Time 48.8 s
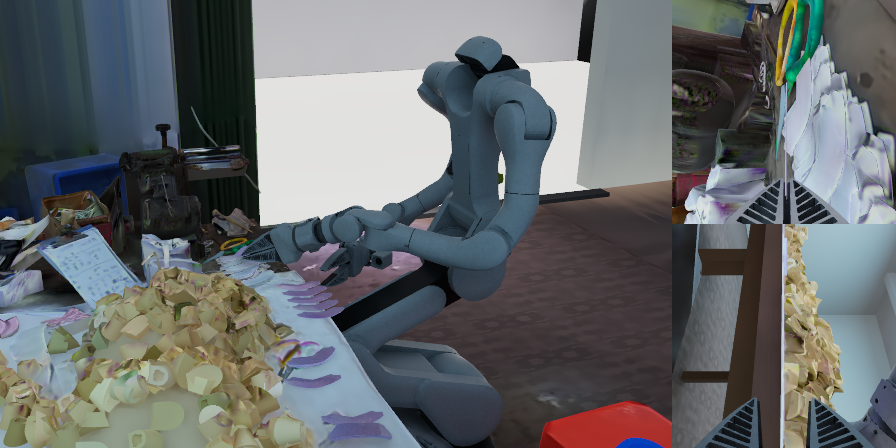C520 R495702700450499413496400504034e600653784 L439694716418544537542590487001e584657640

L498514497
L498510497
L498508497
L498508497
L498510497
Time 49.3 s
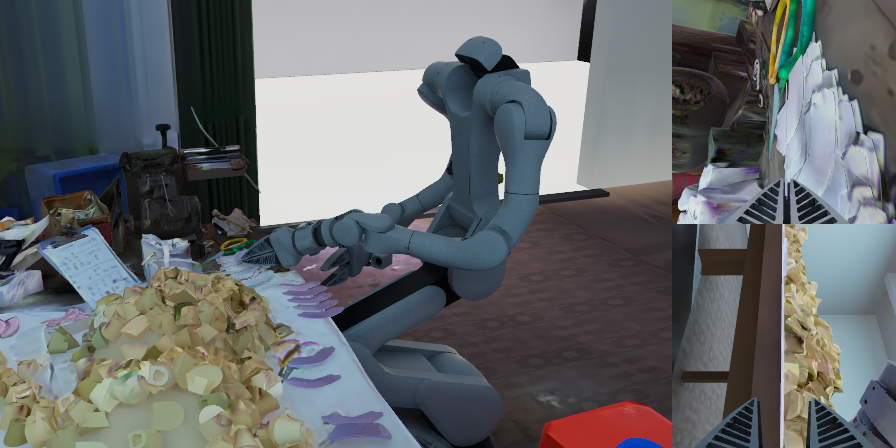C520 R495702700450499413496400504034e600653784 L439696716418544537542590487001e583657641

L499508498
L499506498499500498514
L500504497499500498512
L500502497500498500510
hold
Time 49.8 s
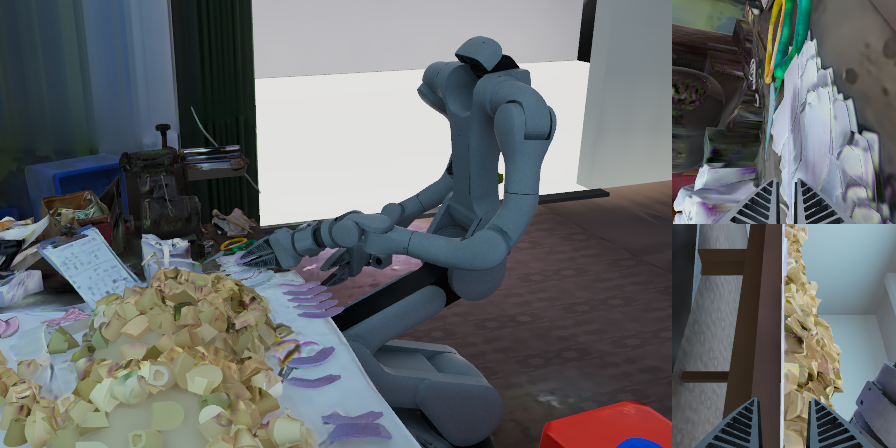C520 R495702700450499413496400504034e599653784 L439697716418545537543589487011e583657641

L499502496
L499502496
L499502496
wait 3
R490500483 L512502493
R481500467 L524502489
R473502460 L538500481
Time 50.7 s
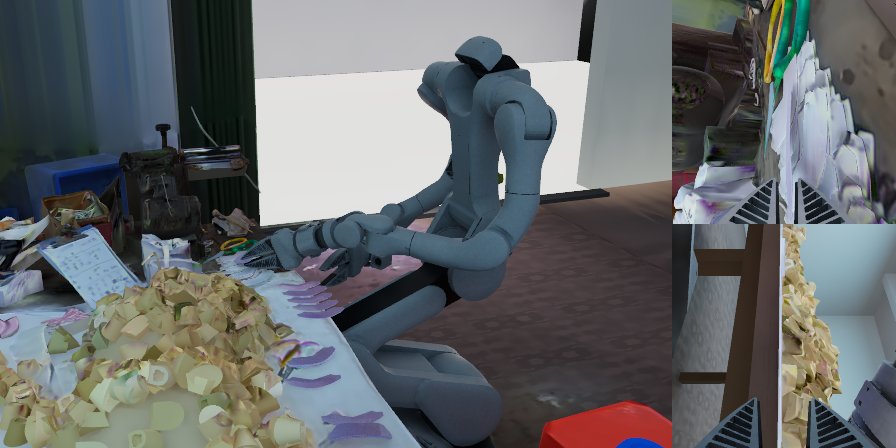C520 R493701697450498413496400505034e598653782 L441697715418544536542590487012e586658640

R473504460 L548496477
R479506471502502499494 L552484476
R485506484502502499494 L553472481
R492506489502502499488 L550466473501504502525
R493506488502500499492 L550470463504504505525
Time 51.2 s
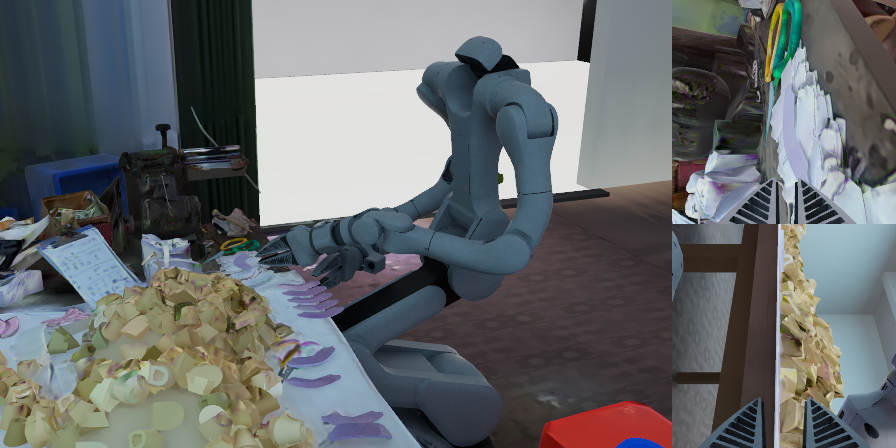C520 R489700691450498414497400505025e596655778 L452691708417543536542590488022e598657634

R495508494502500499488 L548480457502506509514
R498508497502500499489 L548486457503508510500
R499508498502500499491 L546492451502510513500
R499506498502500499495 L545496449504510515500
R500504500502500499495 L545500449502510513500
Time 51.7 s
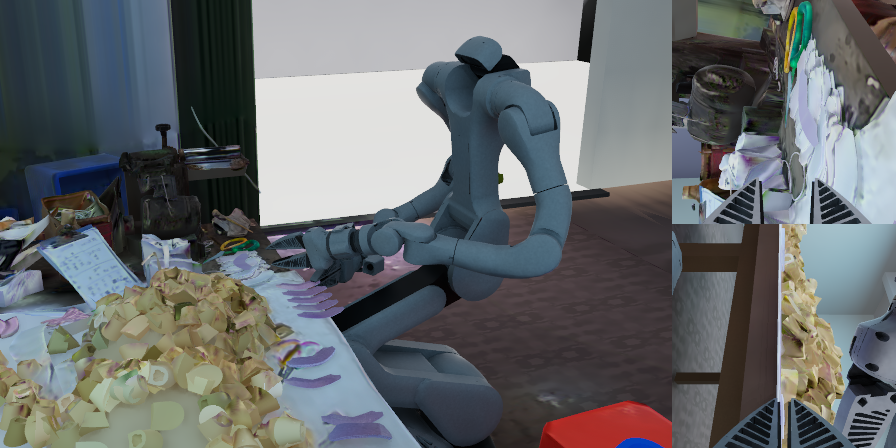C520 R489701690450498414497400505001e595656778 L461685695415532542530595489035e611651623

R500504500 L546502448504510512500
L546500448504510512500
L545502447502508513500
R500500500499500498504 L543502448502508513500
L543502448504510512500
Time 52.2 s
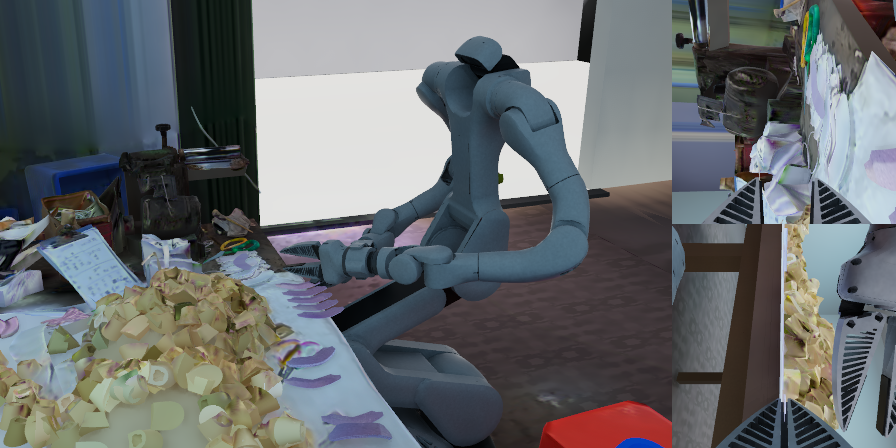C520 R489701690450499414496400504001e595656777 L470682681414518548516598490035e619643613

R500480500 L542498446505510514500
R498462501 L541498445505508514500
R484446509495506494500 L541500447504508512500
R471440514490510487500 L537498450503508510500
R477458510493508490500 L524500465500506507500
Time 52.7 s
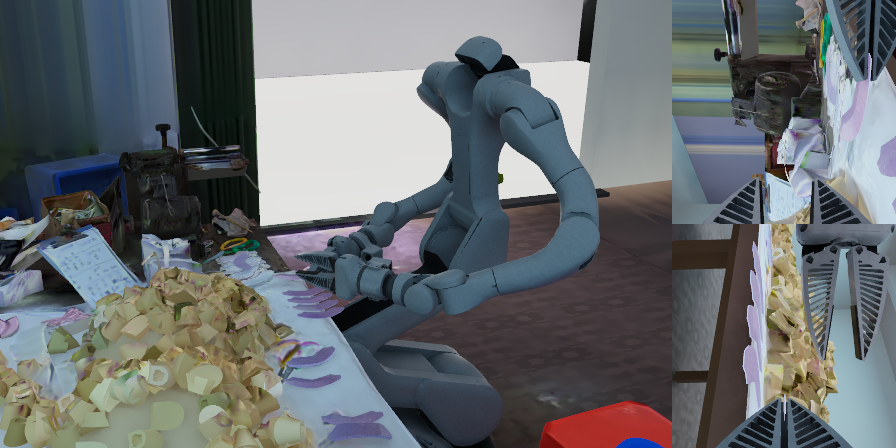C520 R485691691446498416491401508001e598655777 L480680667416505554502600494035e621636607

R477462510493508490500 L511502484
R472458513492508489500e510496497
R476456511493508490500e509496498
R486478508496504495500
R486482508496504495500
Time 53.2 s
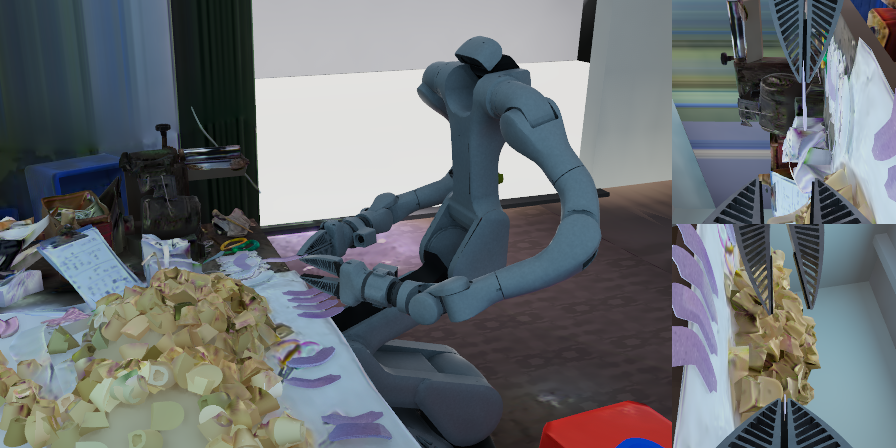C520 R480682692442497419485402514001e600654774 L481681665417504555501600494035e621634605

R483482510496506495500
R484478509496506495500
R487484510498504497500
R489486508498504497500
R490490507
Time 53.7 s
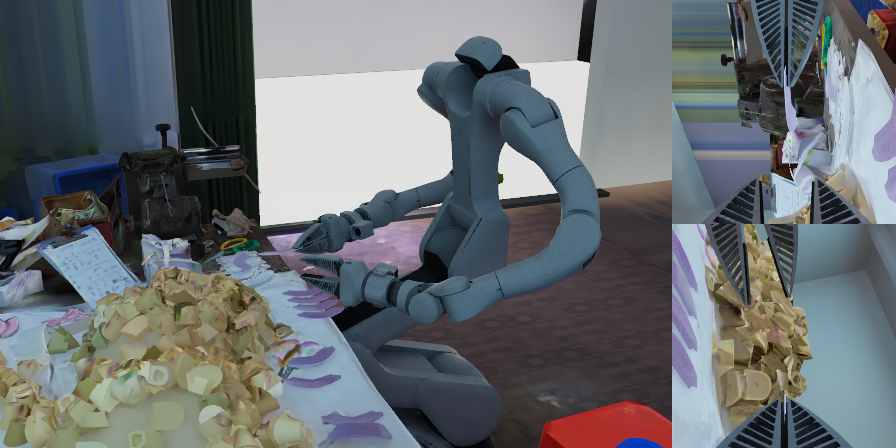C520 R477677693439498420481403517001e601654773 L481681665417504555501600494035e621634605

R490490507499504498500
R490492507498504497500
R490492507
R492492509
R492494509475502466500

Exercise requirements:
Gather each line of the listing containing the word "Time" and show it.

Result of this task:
Time 48.8 s
Time 49.3 s
Time 49.8 s
Time 50.7 s
Time 51.2 s
Time 51.7 s
Time 52.2 s
Time 52.7 s
Time 53.2 s
Time 53.7 s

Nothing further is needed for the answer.